Tuesday, September 22, 2009

Nashville (1975)


NASHVILLE  (1975)  ¢ ¢ ¢ ¢ ¢   
    D: Robert Altman
    Keith Carradine, Lily Tomlin, Geraldine Chaplin,
    Ronee Blakely, Henry Gibson, Karen Black,
    Michael Murphy, David Hayward, Keenan Wynn,
    Ned Beatty, Shelley Duvall, Scott Glenn,
    Gwen Welles, Barbara Harris, Jeff Goldblum
Robert Altman's kaleidoscopic look at America on the eve of the Bicentennial follows 24 characters whose paths cross and recross over a few summer days in the Country Music Capital of the World. Some are denizens of the music industry.
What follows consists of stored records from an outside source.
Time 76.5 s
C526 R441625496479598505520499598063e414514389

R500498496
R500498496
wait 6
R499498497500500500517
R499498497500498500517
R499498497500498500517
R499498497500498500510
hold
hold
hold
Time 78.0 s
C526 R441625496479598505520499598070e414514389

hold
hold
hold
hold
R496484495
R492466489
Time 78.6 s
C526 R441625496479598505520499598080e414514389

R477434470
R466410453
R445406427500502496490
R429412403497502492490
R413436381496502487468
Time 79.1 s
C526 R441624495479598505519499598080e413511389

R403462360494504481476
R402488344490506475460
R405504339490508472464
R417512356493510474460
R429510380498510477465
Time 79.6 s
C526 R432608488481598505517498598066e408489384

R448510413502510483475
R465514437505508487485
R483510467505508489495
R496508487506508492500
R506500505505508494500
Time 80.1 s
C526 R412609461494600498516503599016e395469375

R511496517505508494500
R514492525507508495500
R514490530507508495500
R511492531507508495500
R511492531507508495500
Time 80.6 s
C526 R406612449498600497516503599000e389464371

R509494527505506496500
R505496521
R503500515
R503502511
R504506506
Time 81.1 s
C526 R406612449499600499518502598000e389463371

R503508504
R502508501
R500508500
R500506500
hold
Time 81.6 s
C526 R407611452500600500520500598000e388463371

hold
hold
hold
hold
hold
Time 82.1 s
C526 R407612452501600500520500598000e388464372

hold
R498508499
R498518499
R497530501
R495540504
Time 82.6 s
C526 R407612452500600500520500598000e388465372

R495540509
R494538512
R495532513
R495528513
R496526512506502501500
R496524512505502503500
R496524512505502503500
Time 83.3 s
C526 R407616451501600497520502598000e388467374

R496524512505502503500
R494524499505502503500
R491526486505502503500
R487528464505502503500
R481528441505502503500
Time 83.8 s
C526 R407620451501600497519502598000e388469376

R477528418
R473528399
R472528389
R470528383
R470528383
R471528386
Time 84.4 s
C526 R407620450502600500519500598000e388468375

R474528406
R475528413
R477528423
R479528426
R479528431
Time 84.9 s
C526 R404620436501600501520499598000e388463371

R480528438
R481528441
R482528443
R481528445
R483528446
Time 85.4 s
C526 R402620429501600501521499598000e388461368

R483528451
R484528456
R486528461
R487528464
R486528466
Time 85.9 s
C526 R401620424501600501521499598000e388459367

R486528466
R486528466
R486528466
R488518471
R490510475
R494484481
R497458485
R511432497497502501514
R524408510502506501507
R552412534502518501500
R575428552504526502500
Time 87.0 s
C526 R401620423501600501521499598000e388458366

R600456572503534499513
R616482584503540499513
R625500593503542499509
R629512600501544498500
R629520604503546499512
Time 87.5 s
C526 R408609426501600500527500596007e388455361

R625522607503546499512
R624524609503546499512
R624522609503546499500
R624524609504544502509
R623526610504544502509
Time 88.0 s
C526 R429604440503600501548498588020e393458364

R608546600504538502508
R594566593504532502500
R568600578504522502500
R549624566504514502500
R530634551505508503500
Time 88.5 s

Some are involved in the political campaign of an independent presidential candidate, a phantom whose rhetorical slogans, blasted from loudspeakers, punctuate the film. Others filter in - a drifter, a soldier, a groupie, a waitress, a magician on a three-wheeled motorcycle, a crackpot reporter from the BBC - their disparate lives spinning together, sometimes briefly touching, under Altman's seemingly effortless control. A freewheeling, crazy-quilt satire - funny, exhilarating, annihilating. Altman's masterpiece.